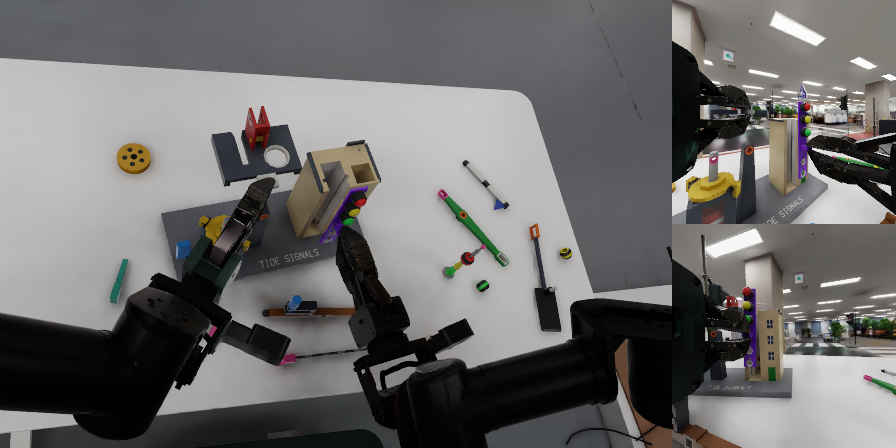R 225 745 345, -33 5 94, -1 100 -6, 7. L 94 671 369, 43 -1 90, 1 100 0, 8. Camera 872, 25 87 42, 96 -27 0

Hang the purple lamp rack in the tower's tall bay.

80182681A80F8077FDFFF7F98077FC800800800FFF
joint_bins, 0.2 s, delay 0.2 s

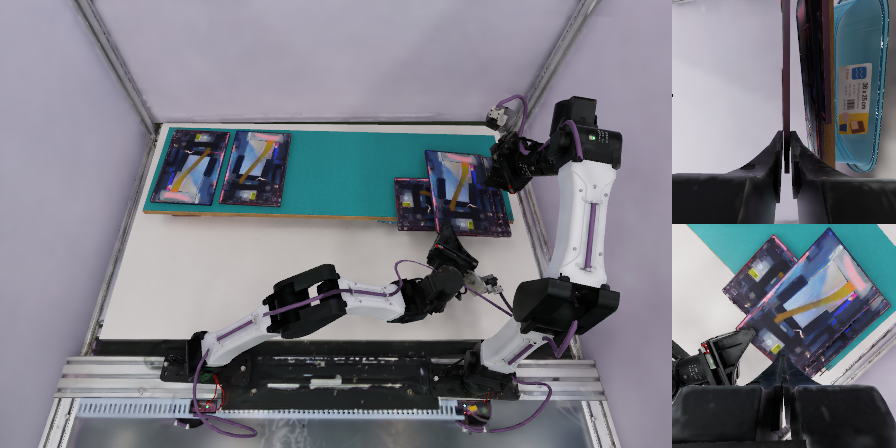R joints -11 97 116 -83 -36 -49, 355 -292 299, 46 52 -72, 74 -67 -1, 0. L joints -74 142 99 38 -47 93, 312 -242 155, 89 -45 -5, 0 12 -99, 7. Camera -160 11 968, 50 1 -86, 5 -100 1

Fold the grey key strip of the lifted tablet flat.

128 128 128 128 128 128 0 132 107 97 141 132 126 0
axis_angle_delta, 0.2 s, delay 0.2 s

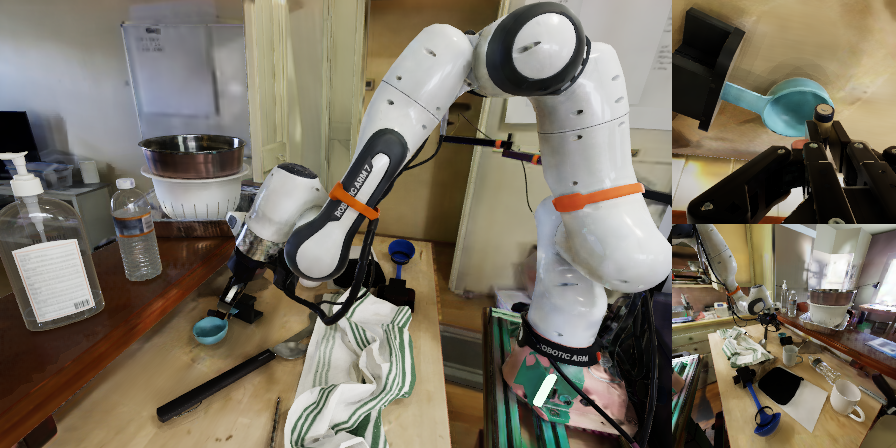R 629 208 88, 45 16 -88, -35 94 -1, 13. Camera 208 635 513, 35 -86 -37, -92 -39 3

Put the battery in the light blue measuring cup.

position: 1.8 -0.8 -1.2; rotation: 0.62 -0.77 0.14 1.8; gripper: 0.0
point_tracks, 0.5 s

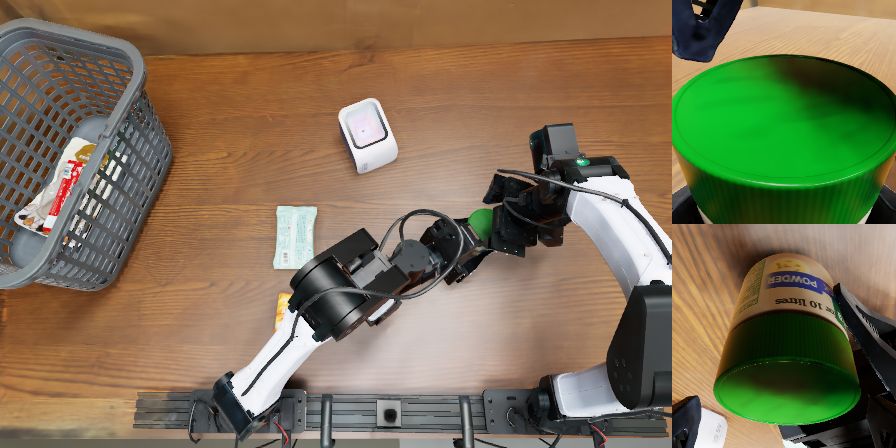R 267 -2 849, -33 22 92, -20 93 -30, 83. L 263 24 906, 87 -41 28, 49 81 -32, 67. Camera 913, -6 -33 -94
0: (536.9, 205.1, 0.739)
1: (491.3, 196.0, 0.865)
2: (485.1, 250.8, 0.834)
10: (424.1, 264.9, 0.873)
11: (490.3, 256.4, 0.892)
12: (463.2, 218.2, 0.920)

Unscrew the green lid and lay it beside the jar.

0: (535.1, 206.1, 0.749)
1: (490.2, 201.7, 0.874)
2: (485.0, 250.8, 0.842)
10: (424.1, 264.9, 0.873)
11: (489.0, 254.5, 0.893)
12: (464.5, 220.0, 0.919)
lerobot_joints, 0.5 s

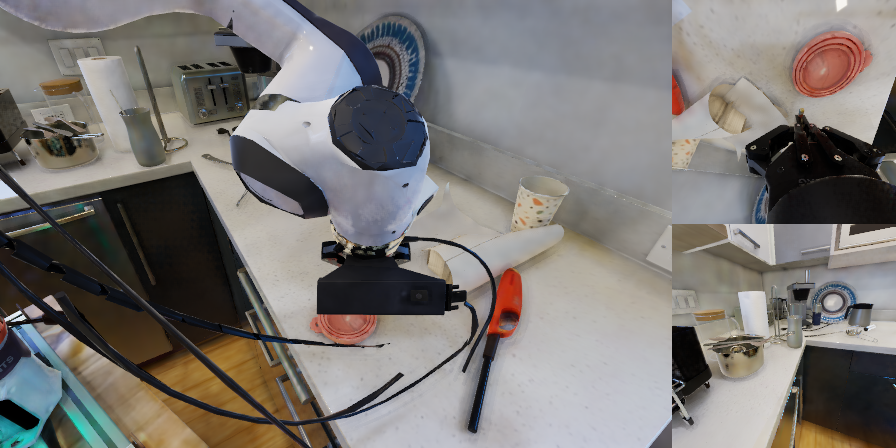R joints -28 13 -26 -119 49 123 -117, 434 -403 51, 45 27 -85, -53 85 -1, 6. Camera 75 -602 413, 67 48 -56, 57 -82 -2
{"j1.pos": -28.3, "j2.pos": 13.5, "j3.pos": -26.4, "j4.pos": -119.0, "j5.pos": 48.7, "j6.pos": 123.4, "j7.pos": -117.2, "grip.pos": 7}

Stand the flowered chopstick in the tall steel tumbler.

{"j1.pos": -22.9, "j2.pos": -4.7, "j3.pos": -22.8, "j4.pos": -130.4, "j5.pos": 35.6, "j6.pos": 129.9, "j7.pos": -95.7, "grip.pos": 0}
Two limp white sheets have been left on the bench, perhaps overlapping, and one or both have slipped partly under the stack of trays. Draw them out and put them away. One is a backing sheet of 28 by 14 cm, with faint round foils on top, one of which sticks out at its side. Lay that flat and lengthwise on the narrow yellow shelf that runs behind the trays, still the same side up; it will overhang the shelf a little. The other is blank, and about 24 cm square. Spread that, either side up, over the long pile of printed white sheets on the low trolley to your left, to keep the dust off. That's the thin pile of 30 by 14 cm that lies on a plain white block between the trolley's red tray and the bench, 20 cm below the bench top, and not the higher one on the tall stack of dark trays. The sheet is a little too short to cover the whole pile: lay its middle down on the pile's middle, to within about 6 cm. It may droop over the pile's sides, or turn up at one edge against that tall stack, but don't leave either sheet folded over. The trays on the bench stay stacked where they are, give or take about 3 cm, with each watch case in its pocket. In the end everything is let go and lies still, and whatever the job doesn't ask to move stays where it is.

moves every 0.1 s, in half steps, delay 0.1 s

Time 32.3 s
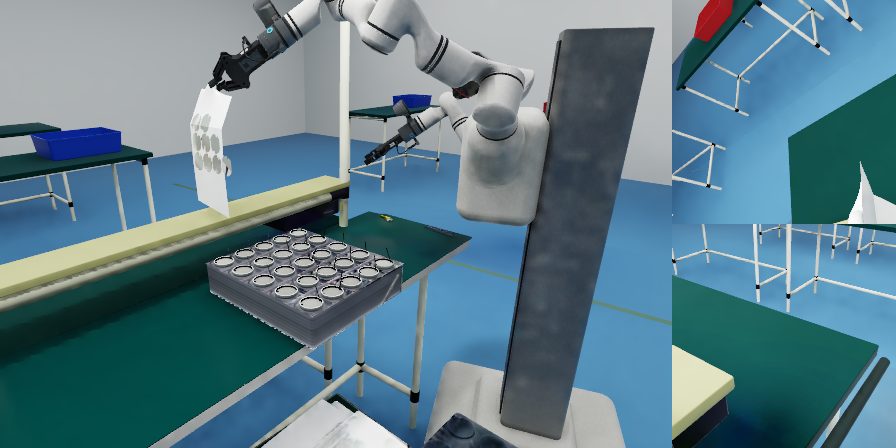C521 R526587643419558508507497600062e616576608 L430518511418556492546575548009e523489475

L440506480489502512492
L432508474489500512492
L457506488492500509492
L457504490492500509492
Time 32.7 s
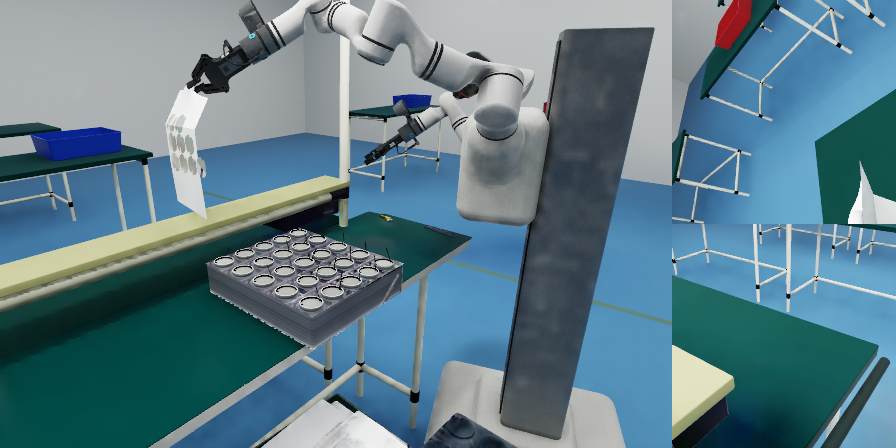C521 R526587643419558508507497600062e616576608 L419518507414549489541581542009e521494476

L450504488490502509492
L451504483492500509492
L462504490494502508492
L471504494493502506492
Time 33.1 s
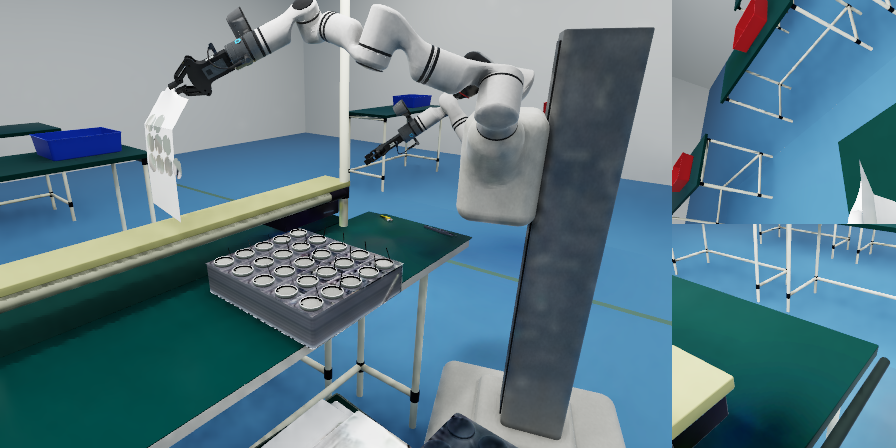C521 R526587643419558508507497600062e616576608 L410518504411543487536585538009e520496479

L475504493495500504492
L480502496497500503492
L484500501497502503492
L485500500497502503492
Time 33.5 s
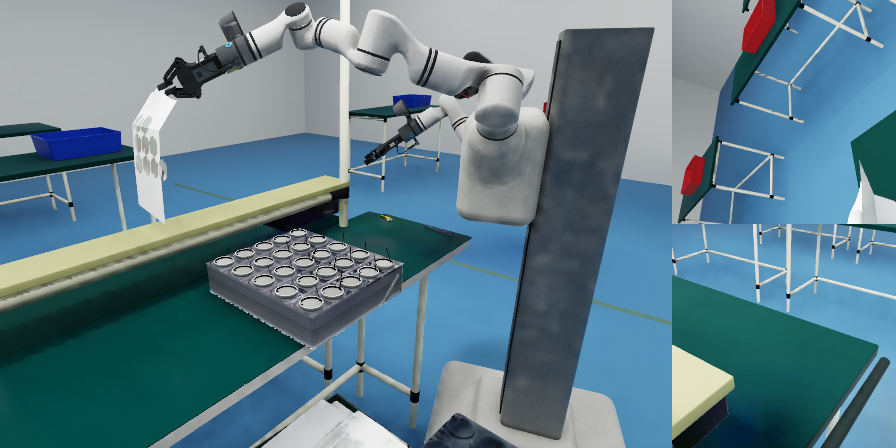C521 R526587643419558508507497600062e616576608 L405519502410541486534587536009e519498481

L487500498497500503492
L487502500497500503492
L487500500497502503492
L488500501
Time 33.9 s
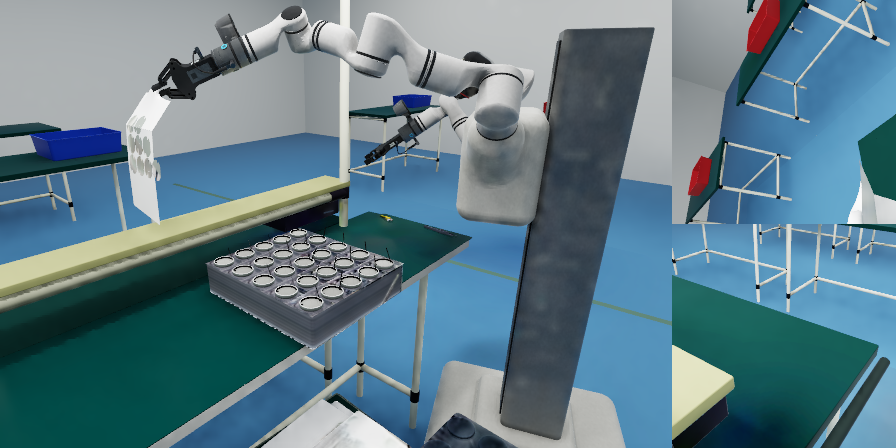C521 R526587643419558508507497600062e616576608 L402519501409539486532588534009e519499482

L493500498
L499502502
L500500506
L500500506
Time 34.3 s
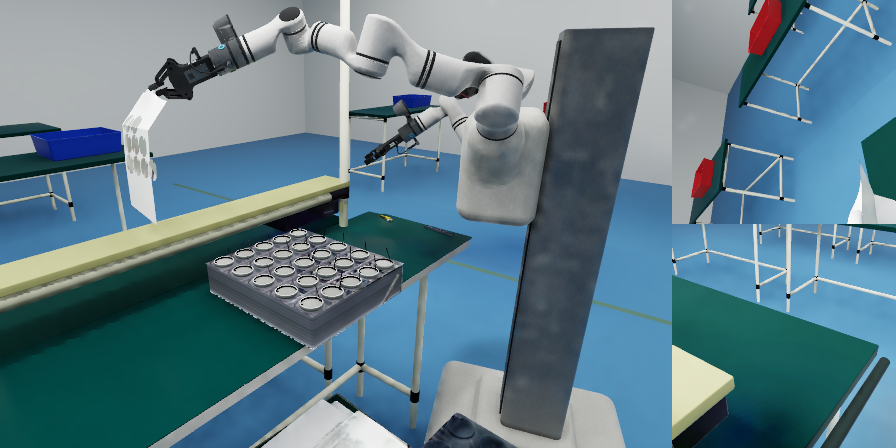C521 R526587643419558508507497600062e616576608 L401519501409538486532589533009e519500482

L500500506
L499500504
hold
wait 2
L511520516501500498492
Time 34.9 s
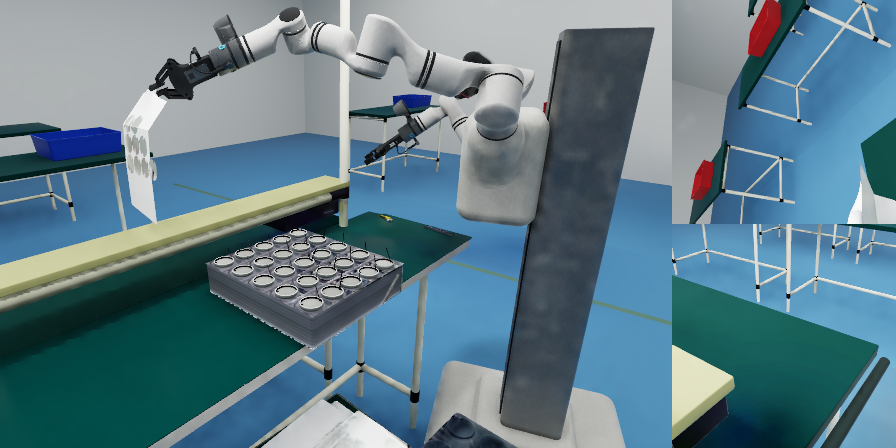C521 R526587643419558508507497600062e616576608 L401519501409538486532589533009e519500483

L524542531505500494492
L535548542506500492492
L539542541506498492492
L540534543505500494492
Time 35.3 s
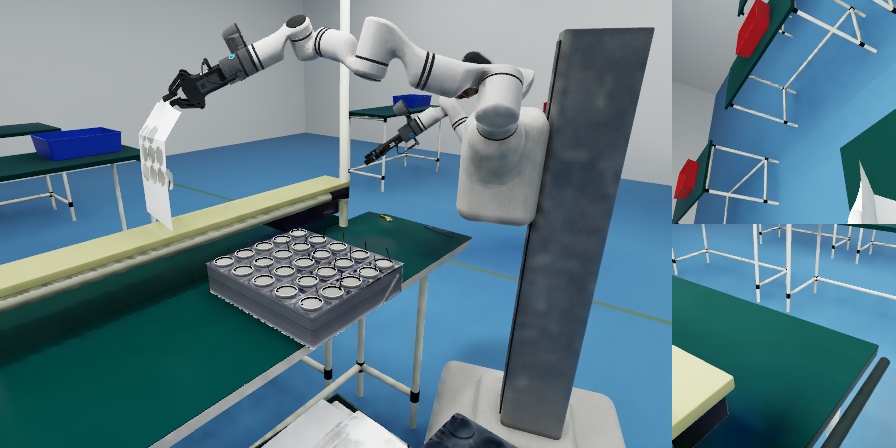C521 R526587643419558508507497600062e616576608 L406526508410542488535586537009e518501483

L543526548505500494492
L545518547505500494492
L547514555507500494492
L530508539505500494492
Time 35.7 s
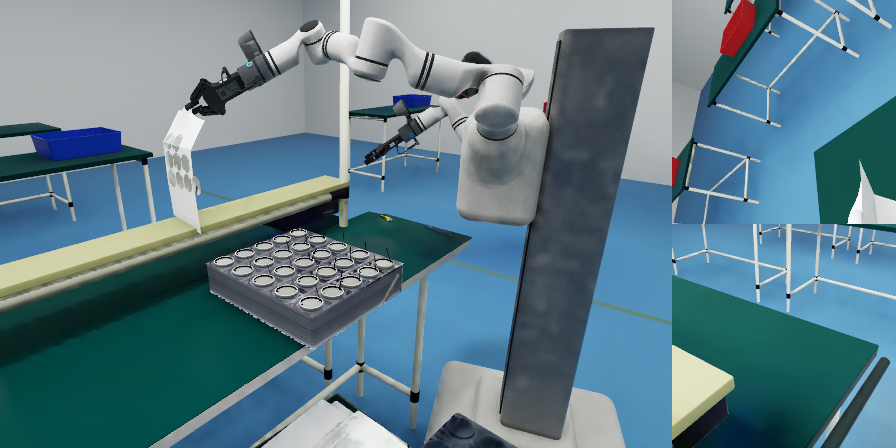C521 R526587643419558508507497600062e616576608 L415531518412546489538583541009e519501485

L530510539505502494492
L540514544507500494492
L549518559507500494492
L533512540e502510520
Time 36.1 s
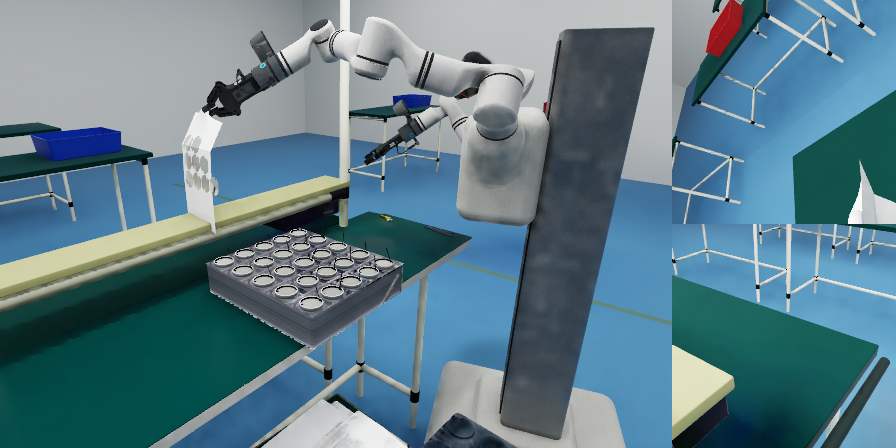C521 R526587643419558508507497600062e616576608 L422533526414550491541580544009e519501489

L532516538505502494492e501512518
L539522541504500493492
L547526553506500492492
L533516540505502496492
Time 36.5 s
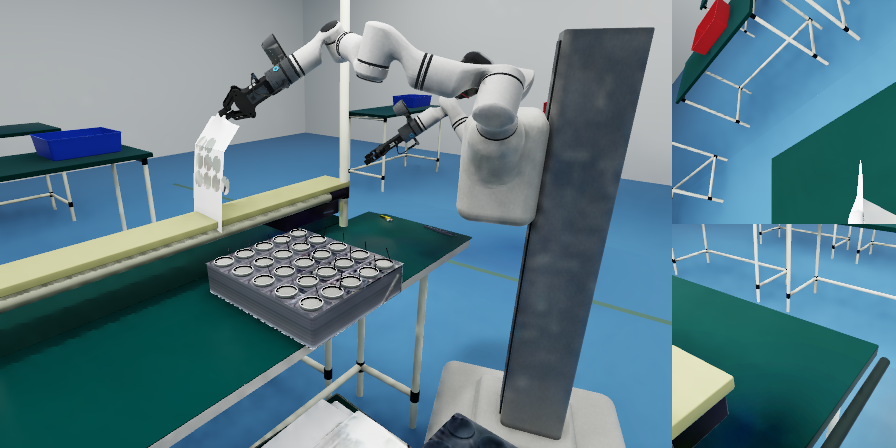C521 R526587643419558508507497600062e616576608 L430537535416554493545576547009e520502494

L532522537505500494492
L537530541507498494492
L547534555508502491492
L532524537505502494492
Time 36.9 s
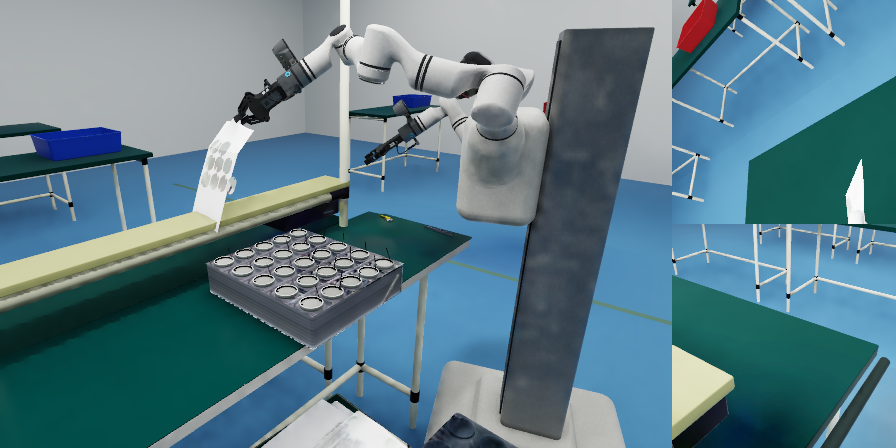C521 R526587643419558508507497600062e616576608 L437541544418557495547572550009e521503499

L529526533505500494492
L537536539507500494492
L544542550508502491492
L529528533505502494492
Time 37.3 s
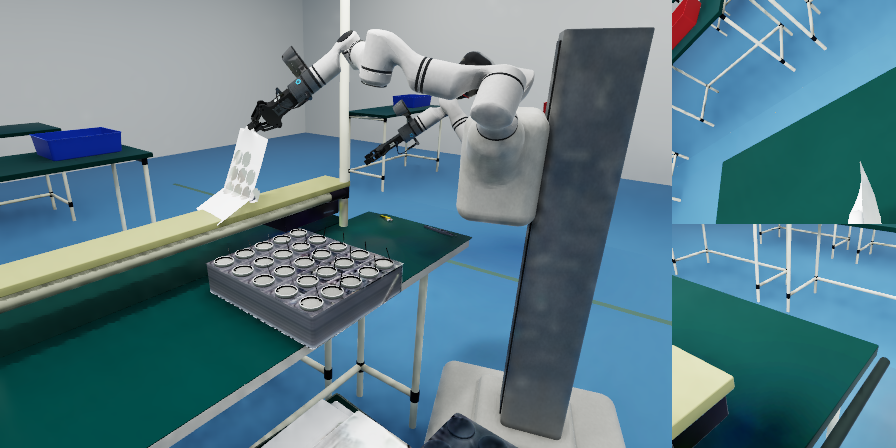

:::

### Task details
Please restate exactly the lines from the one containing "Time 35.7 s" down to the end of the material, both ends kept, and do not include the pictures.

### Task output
Time 35.7 s
C521 R526587643419558508507497600062e616576608 L415531518412546489538583541009e519501485

L530510539505502494492
L540514544507500494492
L549518559507500494492
L533512540e502510520
Time 36.1 s
C521 R526587643419558508507497600062e616576608 L422533526414550491541580544009e519501489

L532516538505502494492e501512518
L539522541504500493492
L547526553506500492492
L533516540505502496492
Time 36.5 s
C521 R526587643419558508507497600062e616576608 L430537535416554493545576547009e520502494

L532522537505500494492
L537530541507498494492
L547534555508502491492
L532524537505502494492
Time 36.9 s
C521 R526587643419558508507497600062e616576608 L437541544418557495547572550009e521503499

L529526533505500494492
L537536539507500494492
L544542550508502491492
L529528533505502494492
Time 37.3 s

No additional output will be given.